Let take an example, You got a cluster of N webservers. Each is returning in a check the number of active connections, but you want the overall. You just need to define a new service that will take it’s data from the N others.
define trigger{
trigger_name Count_active_connections
matching_rule True;total_connections=sum(perfs('web-srv*/Http', 'active_connections'))
hit_action set_perfdata(self, 'total_connections=%d' % total_connections)
}
Define and use triggers¶
Note
More or less up to date
Use the trigger_name directive to link a trigger to a service or host.

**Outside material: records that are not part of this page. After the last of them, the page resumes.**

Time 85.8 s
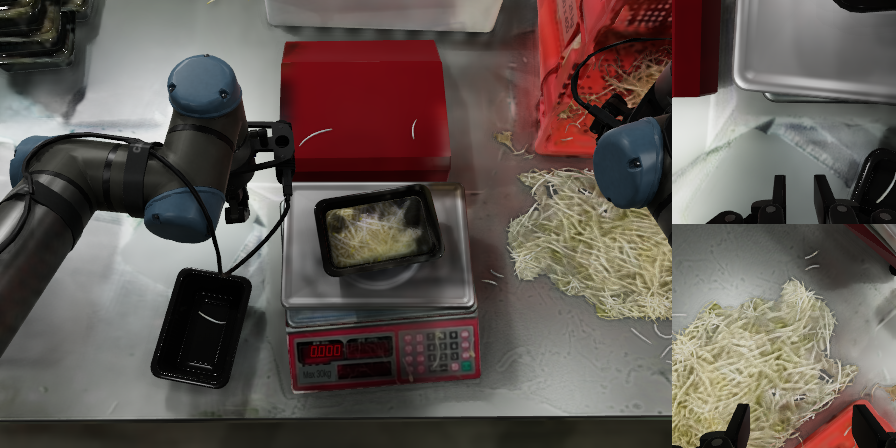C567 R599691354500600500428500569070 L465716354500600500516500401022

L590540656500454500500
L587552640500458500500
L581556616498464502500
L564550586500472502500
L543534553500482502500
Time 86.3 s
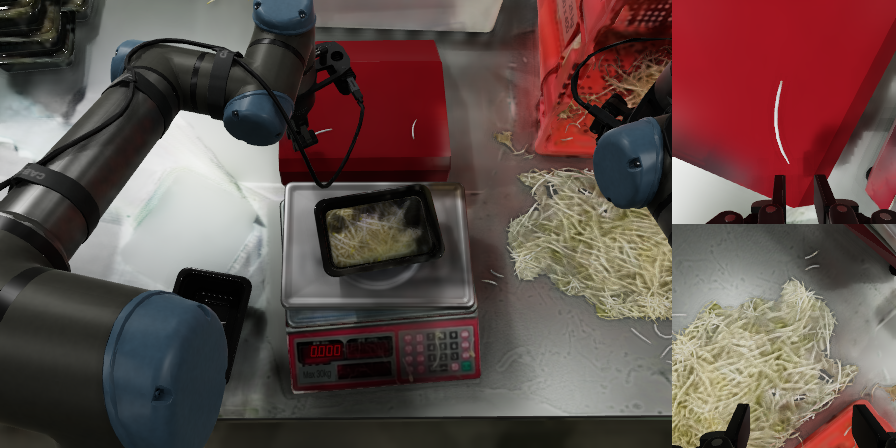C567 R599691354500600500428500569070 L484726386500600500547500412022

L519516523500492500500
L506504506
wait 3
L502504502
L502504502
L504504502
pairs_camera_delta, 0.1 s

Example :
define service{
use local-service ; Name of service template to use
host_name localhost
service_description Current Load trigger
check_command check_local_load!5.0,4.0,3.0!10.0,6.0,4.0
trigger_name simple_cpu
}
Then define your trigger in etc/trigger.d/yourtrigger.trig. here the file is simple_cpu.trig
try:
load = perf(self, 'load1')
print "Founded load", load
if load >= 10:
critical(self, 'CRITICAL | load=%d' % load)
elif load >= 5:
warning(self, 'WARNING | load=%d' % load)
else:
ok(self, 'OK | load=%d' % load)
except:
unknown(self, 'UNKNOWN | load=%d' % load)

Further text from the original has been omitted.